Radioactive Tuna Live in California


Chicken of the Sea, also known as tuna, is bringing radioactive fallout to the shores of Califonia.  Scientist are “kind of startled” that a blue fin, that traveled 6,000 miles would still have high levels of radiation.  Plankton and smaller fish were discovered with raised levels of radiation from the waters off Japan after the nuclear reactor at Fukushima was damaged in the magnitude-9 earthquake, but to find elevated levels off the US coast in a large fish is disconcerting.

One of the largest and speediest fish, Pacific bluefin tuna can grow to 10 feet and weigh more than 1,000 pounds. They spawn off the Japan coast and swim east at breakneck speed to school in waters off California and the tip of Baja California, Mexico.

Five months after the Fukushima disaster, Fisher of Stony Brook University in New York and a team decided to test Pacific bluefin that were caught off the coast of San Diego. To their surprise, tissue samples from all 15 tuna captured contained levels of two radioactive substances — ceisum-134 and cesium-137 — that were higher than in previous catches.

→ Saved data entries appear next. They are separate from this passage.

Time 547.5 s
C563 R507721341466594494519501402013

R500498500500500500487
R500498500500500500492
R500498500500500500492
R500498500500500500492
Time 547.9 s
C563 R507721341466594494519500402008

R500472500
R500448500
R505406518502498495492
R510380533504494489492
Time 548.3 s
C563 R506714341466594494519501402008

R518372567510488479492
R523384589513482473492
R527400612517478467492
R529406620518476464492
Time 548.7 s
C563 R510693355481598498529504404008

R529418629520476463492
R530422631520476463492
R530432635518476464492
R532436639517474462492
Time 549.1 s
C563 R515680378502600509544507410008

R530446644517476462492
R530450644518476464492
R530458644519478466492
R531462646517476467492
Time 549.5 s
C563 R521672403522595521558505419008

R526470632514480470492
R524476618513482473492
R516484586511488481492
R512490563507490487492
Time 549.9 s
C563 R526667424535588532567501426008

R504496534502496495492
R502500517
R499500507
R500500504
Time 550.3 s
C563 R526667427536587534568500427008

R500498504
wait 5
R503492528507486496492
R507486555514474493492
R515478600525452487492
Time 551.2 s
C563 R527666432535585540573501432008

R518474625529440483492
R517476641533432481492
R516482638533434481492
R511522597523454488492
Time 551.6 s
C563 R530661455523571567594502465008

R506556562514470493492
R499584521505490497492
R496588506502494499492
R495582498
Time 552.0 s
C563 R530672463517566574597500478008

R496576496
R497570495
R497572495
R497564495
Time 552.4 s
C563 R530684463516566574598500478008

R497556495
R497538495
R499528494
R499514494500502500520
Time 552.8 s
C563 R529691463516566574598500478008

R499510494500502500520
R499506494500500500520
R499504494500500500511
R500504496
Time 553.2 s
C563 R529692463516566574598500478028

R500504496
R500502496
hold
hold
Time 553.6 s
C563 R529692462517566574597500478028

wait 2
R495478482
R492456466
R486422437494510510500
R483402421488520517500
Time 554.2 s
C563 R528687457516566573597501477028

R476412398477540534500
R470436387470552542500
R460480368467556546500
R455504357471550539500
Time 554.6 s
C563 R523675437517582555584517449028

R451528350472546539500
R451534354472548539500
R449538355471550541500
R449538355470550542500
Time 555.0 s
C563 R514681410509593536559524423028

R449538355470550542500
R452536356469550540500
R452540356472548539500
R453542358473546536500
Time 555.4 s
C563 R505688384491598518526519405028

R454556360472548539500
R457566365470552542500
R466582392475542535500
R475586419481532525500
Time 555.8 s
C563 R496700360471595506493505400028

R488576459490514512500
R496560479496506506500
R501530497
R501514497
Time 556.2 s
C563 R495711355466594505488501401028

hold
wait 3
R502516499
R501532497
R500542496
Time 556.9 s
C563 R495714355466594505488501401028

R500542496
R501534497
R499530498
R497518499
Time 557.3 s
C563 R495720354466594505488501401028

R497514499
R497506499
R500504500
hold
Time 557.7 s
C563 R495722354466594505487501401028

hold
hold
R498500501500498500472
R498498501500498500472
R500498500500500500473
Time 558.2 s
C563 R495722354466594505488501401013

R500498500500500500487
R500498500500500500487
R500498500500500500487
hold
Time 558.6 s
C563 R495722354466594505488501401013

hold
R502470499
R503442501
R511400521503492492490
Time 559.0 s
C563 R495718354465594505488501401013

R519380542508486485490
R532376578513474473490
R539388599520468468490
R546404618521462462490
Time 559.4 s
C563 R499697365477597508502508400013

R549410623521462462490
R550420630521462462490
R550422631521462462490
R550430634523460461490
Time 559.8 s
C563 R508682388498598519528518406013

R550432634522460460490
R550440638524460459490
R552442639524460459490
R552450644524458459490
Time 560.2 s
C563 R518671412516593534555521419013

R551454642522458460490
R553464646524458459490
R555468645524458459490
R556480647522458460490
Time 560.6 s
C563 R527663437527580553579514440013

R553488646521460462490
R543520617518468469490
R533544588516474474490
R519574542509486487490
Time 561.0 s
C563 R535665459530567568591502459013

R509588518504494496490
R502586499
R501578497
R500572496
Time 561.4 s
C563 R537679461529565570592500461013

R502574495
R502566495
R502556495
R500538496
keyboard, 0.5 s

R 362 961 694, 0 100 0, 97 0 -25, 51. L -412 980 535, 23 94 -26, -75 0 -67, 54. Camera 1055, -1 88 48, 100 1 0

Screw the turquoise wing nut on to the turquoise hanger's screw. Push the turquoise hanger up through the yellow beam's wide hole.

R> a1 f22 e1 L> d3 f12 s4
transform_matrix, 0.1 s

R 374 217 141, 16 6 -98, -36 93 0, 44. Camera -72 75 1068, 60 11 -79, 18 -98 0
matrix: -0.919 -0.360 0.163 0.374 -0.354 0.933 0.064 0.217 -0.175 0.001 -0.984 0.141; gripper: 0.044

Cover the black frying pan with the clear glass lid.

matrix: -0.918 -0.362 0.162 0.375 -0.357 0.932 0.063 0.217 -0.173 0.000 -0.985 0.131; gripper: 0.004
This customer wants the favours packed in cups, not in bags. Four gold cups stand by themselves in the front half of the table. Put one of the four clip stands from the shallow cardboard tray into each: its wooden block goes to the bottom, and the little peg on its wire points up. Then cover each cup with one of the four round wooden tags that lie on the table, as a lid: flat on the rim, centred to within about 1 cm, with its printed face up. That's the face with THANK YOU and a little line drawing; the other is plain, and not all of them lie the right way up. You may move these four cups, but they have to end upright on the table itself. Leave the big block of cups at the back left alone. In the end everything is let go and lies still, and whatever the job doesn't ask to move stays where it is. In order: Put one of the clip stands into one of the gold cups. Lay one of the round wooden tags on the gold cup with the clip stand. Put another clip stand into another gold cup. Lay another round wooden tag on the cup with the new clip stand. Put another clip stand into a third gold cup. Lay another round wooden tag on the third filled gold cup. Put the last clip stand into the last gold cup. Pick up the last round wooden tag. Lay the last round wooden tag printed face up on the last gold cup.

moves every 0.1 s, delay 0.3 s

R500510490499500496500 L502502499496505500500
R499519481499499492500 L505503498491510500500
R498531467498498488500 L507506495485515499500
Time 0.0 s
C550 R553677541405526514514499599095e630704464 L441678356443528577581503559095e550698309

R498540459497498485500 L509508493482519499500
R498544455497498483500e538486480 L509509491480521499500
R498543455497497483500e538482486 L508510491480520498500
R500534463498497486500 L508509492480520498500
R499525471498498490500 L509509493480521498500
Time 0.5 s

To rule out the possibility that the radiation was carried by ocean currents or deposited in the sea through the atmosphere, the team also analyzed yellowfin tuna, found in the eastern Pacific, and bluefin that migrated to Southern California before the nuclear crisis. They found no trace of cesium-134 and only background levels of cesium-137 left over from nuclear weapons testing in the 1960s.

If scientists are baffled by the travaling radioactive tuna, shouldn’t we also be concerned?